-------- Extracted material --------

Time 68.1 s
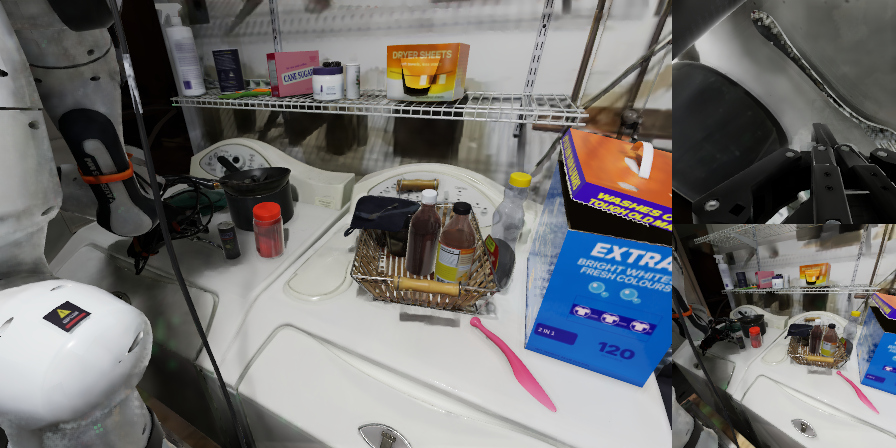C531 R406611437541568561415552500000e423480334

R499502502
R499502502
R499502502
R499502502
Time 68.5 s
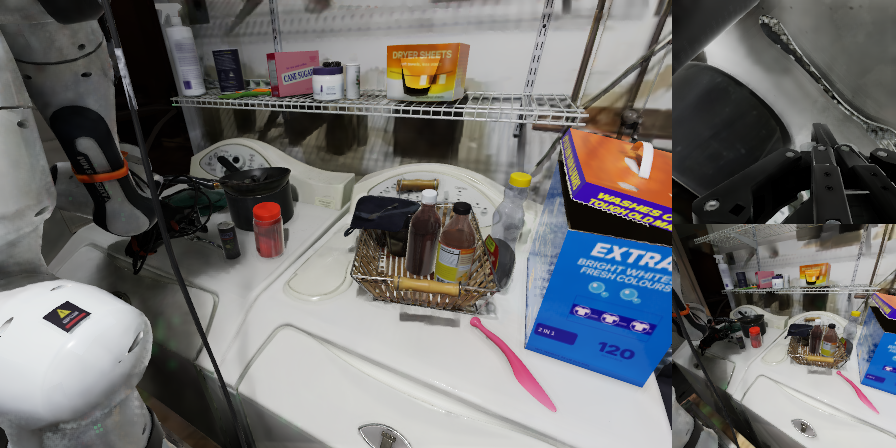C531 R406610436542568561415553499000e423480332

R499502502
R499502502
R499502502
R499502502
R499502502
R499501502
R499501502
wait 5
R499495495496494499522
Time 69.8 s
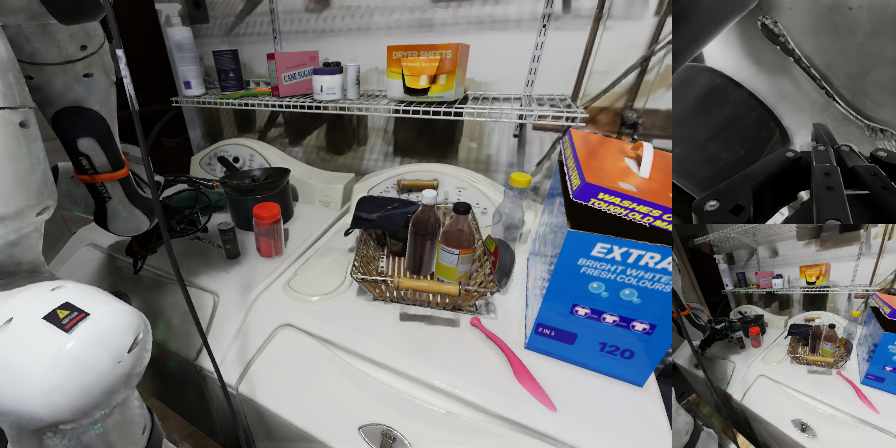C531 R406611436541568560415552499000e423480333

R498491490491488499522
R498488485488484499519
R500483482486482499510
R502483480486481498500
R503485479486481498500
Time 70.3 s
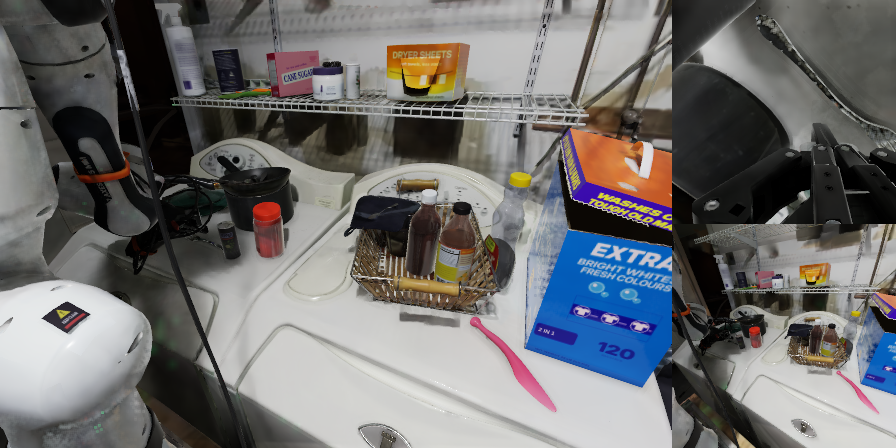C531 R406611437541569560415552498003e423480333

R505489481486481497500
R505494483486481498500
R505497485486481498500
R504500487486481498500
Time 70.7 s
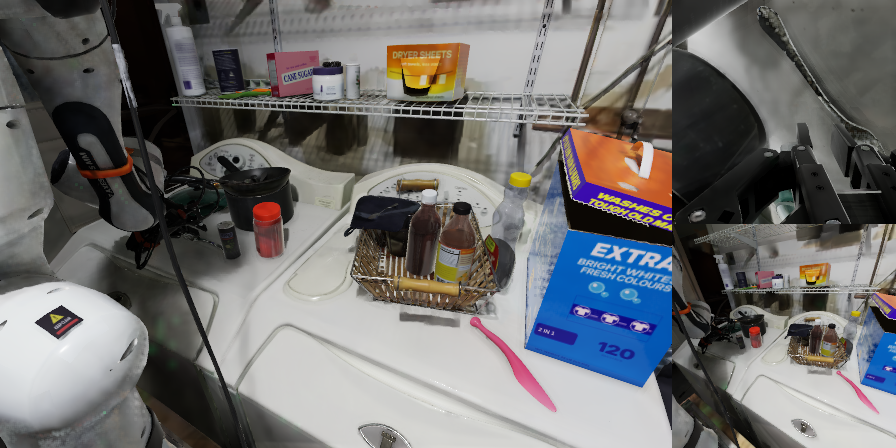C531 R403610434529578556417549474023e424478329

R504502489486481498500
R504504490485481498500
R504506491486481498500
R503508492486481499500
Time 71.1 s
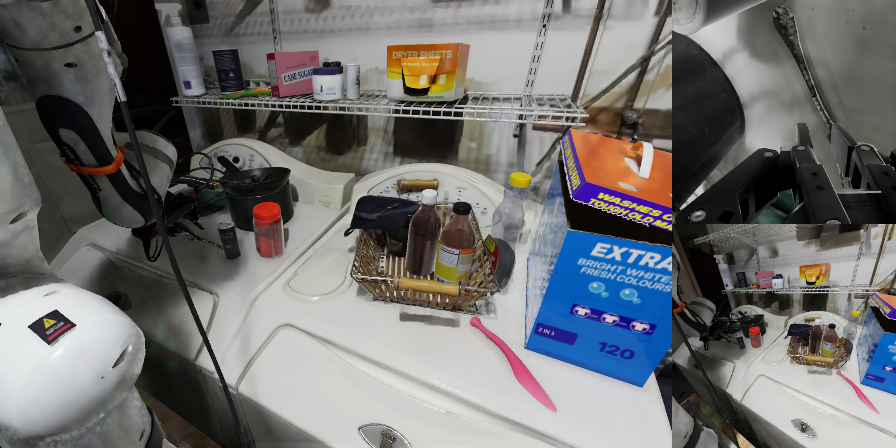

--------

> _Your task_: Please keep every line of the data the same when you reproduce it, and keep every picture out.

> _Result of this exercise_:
Time 68.1 s
C531 R406611437541568561415552500000e423480334

R499502502
R499502502
R499502502
R499502502
Time 68.5 s
C531 R406610436542568561415553499000e423480332

R499502502
R499502502
R499502502
R499502502
R499502502
R499501502
R499501502
wait 5
R499495495496494499522
Time 69.8 s
C531 R406611436541568560415552499000e423480333

R498491490491488499522
R498488485488484499519
R500483482486482499510
R502483480486481498500
R503485479486481498500
Time 70.3 s
C531 R406611437541569560415552498003e423480333

R505489481486481497500
R505494483486481498500
R505497485486481498500
R504500487486481498500
Time 70.7 s
C531 R403610434529578556417549474023e424478329

R504502489486481498500
R504504490485481498500
R504506491486481498500
R503508492486481499500
Time 71.1 s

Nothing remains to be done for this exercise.